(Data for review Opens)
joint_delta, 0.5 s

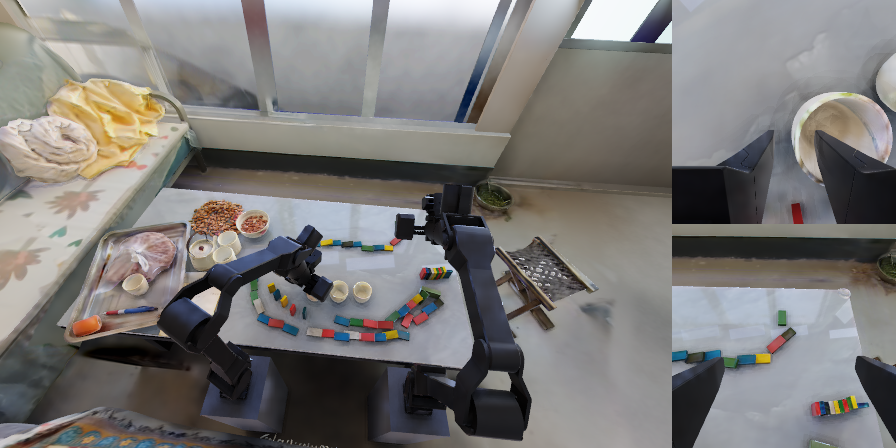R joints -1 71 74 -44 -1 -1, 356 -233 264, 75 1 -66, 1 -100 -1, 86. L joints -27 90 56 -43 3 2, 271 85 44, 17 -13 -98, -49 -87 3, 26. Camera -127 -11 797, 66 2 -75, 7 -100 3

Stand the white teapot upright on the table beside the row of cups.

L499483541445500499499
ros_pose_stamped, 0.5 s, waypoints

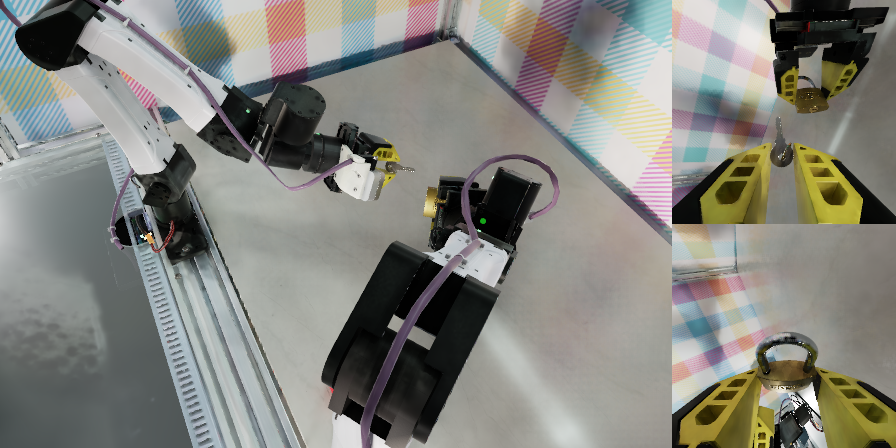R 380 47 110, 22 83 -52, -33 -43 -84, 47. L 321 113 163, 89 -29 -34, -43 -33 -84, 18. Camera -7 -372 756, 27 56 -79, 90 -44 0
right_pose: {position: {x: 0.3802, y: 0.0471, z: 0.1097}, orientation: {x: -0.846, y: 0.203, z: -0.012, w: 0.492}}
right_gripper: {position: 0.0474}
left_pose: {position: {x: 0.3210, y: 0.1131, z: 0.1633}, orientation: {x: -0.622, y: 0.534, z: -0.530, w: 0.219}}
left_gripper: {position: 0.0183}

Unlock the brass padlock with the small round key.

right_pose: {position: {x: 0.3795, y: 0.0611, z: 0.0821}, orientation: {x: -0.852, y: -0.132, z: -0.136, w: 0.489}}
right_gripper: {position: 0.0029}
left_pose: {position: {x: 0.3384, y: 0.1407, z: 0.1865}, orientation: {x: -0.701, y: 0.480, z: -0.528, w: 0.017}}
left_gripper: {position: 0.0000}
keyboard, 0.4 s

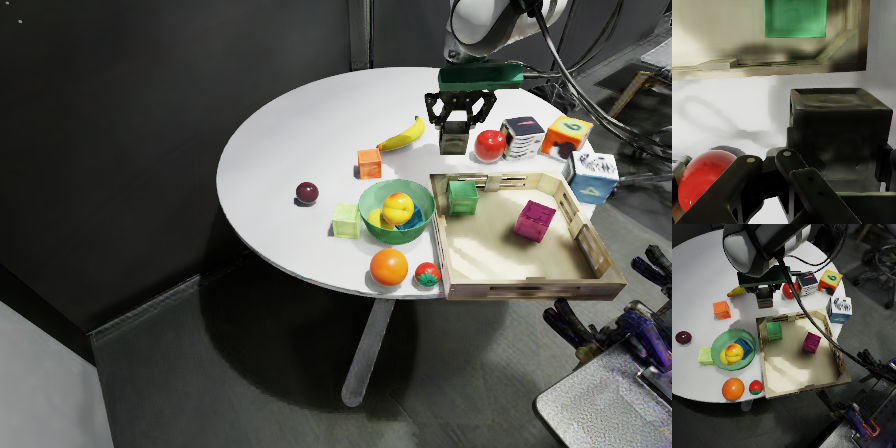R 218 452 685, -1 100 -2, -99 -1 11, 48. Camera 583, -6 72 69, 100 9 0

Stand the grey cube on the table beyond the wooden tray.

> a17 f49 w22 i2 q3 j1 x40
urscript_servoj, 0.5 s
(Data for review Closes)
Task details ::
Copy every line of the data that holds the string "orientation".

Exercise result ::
right_pose: {position: {x: 0.3802, y: 0.0471, z: 0.1097}, orientation: {x: -0.846, y: 0.203, z: -0.012, w: 0.492}}
left_pose: {position: {x: 0.3210, y: 0.1131, z: 0.1633}, orientation: {x: -0.622, y: 0.534, z: -0.530, w: 0.219}}
right_pose: {position: {x: 0.3795, y: 0.0611, z: 0.0821}, orientation: {x: -0.852, y: -0.132, z: -0.136, w: 0.489}}
left_pose: {position: {x: 0.3384, y: 0.1407, z: 0.1865}, orientation: {x: -0.701, y: 0.480, z: -0.528, w: 0.017}}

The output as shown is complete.